LLMs have a very bloated in-memory representation for text, on the order of megabytes of KV cache per byte of text. Meanwhile, for images a lossy representation is considered acceptable and it only takes up maybe a kilobyte of KV cache per byte of image. So if you can render your text into a hundred bytes of image per byte of text and then lossily expand it into 100 kB of KV cache per byte of text, you come out ahead!

Whether such lossy compression is acceptable for your use case is up to you.

▲

Taek 3 hours ago | parent | next [-]

I don't think it's that bad, if I recall correctly it's about 8 kilobytes per token, and a token can be 3-4 characters so you're talking ~2 kilobytes per character.

An image token I recall is something like 16x16, so you get 32 bytes of overhead per pixel. And a character is minimally like 20 pixels including the whitespace, so you've jumped from 4 characters per token to maybe 12.

So 3x savings... which actually maps pretty closely to 60% savings.

▲

esafak 2 hours ago | parent | prev [-]

Can we get some refs for this number? If true it sounds like poor design.

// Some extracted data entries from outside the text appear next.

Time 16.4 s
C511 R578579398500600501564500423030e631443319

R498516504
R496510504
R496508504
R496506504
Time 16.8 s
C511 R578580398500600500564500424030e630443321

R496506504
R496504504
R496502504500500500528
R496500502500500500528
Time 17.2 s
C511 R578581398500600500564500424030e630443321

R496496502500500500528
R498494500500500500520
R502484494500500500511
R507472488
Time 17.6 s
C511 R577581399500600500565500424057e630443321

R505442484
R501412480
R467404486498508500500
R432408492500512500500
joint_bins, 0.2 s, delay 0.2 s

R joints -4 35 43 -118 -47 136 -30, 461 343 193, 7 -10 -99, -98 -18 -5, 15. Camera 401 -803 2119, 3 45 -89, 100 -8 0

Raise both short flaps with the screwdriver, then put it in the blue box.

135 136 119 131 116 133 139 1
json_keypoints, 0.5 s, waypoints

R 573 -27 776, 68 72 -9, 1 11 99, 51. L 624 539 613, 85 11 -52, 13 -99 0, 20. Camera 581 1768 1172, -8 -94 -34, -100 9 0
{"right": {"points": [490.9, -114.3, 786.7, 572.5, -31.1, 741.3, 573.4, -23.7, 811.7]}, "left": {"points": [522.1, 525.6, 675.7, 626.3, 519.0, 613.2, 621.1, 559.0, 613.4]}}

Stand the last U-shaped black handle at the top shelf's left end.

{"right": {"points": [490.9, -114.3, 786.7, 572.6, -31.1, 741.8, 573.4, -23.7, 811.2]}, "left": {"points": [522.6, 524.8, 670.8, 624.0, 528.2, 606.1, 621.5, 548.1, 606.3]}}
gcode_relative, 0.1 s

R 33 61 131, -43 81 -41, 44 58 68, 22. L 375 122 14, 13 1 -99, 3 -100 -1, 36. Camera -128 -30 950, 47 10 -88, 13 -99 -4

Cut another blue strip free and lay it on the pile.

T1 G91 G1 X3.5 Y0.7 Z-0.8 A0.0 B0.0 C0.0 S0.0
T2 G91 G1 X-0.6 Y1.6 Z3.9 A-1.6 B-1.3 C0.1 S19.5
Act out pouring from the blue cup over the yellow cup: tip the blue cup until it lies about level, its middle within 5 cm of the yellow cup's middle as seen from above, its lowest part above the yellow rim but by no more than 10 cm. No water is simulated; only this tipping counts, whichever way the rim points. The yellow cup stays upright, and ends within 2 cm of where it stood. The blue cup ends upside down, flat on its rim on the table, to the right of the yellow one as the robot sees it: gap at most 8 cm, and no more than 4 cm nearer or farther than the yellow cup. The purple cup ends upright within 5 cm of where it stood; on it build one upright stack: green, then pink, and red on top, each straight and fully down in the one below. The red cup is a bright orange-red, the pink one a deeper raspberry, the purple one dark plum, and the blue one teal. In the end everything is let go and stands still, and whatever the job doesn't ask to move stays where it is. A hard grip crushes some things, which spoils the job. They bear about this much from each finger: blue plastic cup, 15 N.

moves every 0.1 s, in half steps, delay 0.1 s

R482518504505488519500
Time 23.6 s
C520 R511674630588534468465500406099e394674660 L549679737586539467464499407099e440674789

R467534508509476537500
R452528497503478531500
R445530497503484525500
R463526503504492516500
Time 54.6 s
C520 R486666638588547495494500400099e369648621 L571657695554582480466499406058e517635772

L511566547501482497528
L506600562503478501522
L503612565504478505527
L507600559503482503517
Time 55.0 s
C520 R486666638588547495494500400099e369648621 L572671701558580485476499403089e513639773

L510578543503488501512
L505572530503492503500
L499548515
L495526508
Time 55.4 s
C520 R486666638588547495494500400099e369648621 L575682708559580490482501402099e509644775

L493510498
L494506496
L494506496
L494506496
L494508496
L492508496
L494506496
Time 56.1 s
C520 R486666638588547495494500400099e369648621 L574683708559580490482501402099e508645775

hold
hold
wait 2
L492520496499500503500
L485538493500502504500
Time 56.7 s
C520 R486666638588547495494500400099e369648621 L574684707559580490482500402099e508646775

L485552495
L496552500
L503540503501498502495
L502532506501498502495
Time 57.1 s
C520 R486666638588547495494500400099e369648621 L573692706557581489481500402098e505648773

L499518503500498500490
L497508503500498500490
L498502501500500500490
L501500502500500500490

	▲	Tuna-Fish 2 hours ago \| parent [-]
		It's not quite as bad as the parent made it out to be, the largest I've seen is 32kB per token (where sometimes, a token represents a byte, but usually it represents more than one.) It's forced by the nature of how LLMs use vector embeddings for language. Basically, a single token in a LLM is represented as a n-element vector, where n is the "hidden dimension", also known as model dimension. In order for the model to be smart, the hidden dimension needs to be large, on the order of 2^16 on top-tier models. Elements of this vector are typically quantized to 2-byte floats, or sometimes smaller. Every possible fact is embedded as a direction in this very many dimensional vector space, and a token is related to a fact if the vector representing that token points into a similar direction as that fact. You can do vector math about these things, famously for most trained models, if you find the vector embedding for king, man, woman and queen, and calculate king - man + woman, the result is very close to queen. (Does that mean that there are 2^16 possible different kinds facts about things in this model? No, because high-dimensional geometry is very unintuitively powerful. The facts are not axis-aligned, and they don't need to be perfectly non-orthogonal. This matters, because the numbers of individual vectors you can fit into a single 2^16 dimensional space that are orthogonal with each other (all angles 90degrees) is of course 2^16. But, if you allow for almost orthogonal vectors, the number is larger than the amount of atoms in the universe. If this sounds wacky, for people with a CS background it can help to think it working a bit like a bloom filter, in that collisions are possible. Although in actuality they are theoretical, because 2^16 is a very large number.)